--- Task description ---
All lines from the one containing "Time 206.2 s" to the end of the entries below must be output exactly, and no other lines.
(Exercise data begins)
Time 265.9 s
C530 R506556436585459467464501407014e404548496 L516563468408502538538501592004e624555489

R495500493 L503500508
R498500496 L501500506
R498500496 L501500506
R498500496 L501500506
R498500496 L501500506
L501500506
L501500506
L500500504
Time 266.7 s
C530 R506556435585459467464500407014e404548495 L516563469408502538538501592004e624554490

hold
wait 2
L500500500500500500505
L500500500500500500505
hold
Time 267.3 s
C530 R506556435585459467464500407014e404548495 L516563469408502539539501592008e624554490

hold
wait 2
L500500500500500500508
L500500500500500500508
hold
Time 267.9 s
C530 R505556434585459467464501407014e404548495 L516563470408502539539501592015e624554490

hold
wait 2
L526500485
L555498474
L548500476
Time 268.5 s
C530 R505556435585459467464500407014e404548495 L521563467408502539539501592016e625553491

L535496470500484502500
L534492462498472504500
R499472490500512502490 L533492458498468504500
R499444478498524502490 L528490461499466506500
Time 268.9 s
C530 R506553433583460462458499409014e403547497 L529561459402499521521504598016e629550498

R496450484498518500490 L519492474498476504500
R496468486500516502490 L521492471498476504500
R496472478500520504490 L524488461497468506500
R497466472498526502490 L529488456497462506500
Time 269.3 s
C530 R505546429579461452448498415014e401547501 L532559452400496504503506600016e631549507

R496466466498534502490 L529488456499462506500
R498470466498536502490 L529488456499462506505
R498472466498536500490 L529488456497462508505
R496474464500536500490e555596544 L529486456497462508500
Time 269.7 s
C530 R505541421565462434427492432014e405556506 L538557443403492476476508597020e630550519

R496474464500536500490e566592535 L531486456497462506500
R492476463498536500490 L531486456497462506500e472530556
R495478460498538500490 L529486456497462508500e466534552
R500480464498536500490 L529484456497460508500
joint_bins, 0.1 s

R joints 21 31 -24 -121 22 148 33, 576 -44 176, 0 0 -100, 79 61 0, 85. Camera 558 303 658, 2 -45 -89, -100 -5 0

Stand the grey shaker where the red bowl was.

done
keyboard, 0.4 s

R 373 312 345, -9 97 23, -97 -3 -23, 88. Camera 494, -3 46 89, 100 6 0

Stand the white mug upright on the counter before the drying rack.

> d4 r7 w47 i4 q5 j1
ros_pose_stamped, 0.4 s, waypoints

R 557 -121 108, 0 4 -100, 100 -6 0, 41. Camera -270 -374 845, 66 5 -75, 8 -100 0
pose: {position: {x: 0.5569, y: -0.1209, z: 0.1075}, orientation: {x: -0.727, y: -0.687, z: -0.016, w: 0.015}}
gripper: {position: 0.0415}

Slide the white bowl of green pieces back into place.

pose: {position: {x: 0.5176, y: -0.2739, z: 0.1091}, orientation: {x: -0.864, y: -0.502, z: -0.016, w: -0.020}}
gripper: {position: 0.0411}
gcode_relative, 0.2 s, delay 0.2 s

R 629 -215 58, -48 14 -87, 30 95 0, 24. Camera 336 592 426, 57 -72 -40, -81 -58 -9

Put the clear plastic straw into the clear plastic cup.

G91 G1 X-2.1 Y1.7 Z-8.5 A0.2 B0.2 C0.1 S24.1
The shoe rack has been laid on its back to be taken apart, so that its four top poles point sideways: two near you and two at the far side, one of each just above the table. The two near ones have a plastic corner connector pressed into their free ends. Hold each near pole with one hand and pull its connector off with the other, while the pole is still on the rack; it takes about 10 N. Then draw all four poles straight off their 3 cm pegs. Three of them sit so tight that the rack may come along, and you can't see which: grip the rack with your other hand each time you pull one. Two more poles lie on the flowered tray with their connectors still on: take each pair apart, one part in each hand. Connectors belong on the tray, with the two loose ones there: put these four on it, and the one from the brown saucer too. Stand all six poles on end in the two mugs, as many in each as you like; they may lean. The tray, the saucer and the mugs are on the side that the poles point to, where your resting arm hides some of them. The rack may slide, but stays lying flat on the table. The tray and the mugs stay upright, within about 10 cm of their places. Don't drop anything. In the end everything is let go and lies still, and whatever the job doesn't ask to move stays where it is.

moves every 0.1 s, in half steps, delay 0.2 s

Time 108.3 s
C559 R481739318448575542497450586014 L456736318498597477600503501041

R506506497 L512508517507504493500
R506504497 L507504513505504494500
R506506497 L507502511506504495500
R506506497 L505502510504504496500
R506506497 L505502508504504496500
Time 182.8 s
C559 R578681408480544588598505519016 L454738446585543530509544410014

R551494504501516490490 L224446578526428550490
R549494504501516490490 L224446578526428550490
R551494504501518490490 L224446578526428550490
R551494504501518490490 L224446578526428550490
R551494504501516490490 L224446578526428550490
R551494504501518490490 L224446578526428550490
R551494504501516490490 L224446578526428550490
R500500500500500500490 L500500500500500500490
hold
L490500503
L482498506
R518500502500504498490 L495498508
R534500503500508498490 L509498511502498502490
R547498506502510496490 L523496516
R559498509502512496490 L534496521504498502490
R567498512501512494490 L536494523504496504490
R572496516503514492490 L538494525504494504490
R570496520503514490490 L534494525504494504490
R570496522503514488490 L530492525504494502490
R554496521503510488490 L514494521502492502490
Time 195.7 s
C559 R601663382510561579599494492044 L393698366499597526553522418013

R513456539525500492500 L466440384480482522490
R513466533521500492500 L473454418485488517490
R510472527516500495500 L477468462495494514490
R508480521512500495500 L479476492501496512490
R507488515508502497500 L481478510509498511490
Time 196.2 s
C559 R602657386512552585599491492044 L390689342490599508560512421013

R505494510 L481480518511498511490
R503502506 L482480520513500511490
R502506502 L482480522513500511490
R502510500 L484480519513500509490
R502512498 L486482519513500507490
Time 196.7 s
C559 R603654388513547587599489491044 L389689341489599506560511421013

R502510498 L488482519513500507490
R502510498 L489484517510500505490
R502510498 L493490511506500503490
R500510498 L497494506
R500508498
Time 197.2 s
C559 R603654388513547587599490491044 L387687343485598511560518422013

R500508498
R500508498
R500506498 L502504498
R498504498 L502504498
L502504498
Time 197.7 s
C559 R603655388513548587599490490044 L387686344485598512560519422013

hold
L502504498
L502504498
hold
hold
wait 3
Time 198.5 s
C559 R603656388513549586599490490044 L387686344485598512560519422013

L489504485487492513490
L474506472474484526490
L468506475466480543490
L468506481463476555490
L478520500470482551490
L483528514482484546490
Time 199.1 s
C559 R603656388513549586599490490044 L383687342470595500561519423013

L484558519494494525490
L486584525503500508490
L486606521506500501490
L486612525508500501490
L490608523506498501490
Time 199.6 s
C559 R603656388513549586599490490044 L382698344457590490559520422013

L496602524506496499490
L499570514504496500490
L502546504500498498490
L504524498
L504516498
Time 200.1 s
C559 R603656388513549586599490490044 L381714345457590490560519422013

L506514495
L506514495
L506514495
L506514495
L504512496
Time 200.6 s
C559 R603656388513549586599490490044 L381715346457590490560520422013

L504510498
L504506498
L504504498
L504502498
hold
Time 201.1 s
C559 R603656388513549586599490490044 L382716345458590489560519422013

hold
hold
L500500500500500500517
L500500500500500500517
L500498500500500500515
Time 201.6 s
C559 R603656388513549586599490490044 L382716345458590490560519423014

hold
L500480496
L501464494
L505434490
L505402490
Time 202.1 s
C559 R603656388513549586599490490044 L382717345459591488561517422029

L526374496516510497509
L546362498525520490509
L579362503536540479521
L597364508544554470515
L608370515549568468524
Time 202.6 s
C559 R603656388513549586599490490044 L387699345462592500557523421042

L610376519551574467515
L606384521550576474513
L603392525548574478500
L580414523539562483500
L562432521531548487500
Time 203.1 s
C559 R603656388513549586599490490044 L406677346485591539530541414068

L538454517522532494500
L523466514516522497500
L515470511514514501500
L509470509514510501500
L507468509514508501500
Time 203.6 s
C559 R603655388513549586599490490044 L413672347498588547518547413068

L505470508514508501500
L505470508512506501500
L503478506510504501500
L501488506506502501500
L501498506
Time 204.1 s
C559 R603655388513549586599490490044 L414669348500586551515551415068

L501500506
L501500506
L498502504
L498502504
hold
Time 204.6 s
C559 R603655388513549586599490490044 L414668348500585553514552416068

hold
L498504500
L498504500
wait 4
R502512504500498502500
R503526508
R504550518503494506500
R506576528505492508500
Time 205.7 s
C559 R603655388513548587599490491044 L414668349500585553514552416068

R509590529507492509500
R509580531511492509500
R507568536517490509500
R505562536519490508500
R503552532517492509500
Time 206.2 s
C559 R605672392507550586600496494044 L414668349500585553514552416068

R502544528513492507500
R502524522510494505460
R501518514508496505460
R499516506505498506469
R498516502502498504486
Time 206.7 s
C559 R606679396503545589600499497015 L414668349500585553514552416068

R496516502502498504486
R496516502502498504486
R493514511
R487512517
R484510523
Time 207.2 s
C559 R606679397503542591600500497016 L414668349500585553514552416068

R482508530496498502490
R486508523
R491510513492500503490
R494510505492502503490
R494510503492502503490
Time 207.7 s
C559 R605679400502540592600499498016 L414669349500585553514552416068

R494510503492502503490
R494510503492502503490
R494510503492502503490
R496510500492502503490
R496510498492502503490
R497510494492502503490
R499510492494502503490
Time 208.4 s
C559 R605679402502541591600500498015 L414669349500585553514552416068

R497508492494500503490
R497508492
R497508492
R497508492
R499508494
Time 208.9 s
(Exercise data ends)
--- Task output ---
Time 206.2 s
C559 R605672392507550586600496494044 L414668349500585553514552416068

R502544528513492507500
R502524522510494505460
R501518514508496505460
R499516506505498506469
R498516502502498504486
Time 206.7 s
C559 R606679396503545589600499497015 L414668349500585553514552416068

R496516502502498504486
R496516502502498504486
R493514511
R487512517
R484510523
Time 207.2 s
C559 R606679397503542591600500497016 L414668349500585553514552416068

R482508530496498502490
R486508523
R491510513492500503490
R494510505492502503490
R494510503492502503490
Time 207.7 s
C559 R605679400502540592600499498016 L414669349500585553514552416068

R494510503492502503490
R494510503492502503490
R494510503492502503490
R496510500492502503490
R496510498492502503490
R497510494492502503490
R499510492494502503490
Time 208.4 s
C559 R605679402502541591600500498015 L414669349500585553514552416068

R497508492494500503490
R497508492
R497508492
R497508492
R499508494
Time 208.9 s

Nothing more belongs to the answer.